The Universal Health Care Bottom Line
The ultimate point of my story is simple: I got the care I needed, when I needed it, and I never paid a single red cent.
Which is good, because I couldn't have afforded to pay. I was young and had very little money. The kind of care I received, even back then, would have cost hundreds of thousands of dollars in the U.S.
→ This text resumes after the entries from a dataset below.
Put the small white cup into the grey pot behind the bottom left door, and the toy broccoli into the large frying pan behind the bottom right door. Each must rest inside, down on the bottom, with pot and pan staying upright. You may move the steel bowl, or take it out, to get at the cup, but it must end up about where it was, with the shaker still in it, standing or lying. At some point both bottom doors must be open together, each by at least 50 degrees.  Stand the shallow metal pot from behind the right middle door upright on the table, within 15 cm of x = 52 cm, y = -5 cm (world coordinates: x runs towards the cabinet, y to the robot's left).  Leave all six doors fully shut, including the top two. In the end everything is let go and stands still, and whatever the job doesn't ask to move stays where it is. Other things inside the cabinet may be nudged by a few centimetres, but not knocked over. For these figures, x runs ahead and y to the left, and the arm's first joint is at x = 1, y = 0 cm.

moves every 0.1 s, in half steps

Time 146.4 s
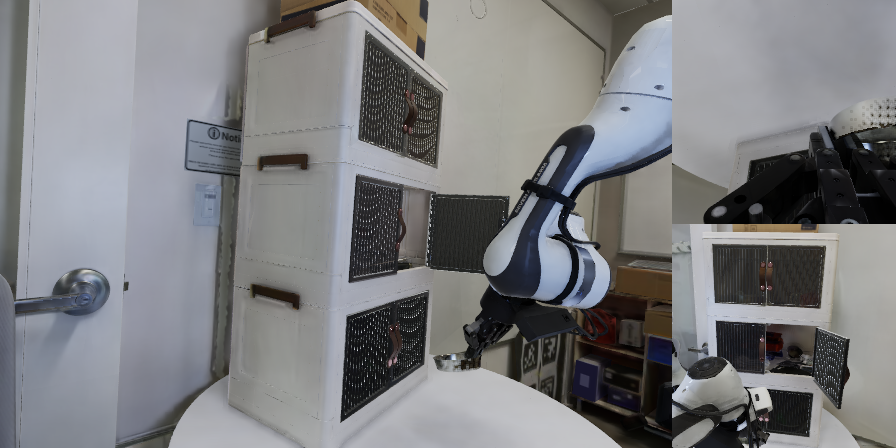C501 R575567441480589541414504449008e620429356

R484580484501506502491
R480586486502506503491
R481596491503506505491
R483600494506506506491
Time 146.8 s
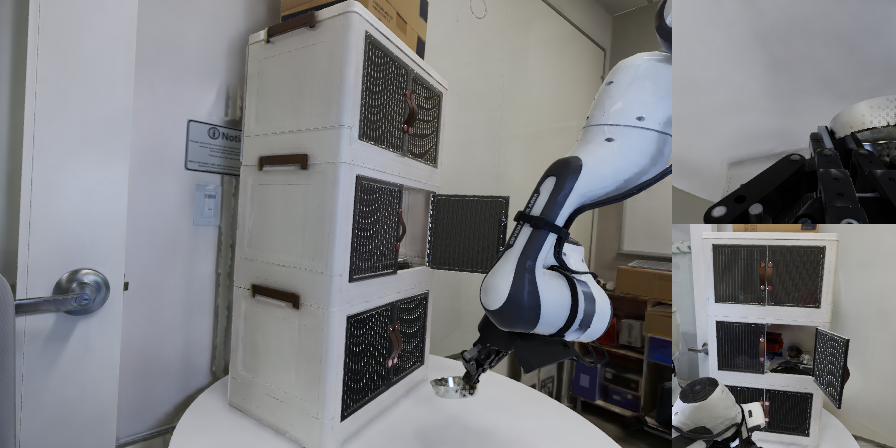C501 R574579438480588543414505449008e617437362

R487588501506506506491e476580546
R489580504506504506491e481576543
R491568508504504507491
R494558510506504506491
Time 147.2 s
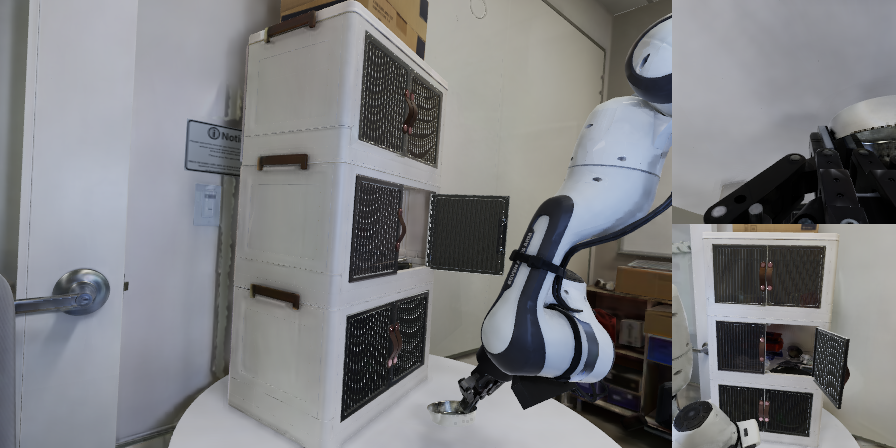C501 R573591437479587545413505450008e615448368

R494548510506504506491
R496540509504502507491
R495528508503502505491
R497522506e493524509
If I had lived in the U.S., my parents would have faced a choice between paying for my incredibly expensive treatment or watching me die. They were both old and it would have wiped out their savings entirely and thrown them into bankruptcy. Frankly, I don't know how they could have supported themselves. My life, at that cost, would have had too high a price. I wonder how many Americans have had to make that calculation.
But I survived, and neither I, nor my parents, was bankrupted. In similar circumstances I doubt all of those things would be true for an American 25-year-old trying to survive the same medical condition in America's health care industry.
Health Care Rationing, American-style
I have had two American friends die in the last 5 years who would have survived if they had had fully covered health care. (Note I didn't say health insurance, that's not what people need. They need health care.)
One of them died of the flu. He didn't seek treatment because of the cost of his insurance co-payment, and he was found dead.
Another had a heart condition, but didn't know it, because she didn't have health care, because she couldn't afford it. If she'd had health care, she would probably still be alive.
Both of those people are dead because of people like Holmes, and the people behind her. My two friends are dead because insurance company executives want to keep their obscene salaries, and force Americans to pay more for health care than they should.
So What's the Health Care Reform Fight Really About?
Billions of dollars are at stake in the battle for American health care reform. That's the sort of money executives, and their lobbyists, and their bought-and-paid-for politicians are willing to kill for: to let you, or your friends, or your family suffer and die. Think of your dead friends and relatives as collateral damage in the fight for health industry profits; that's how the insurance executives see them.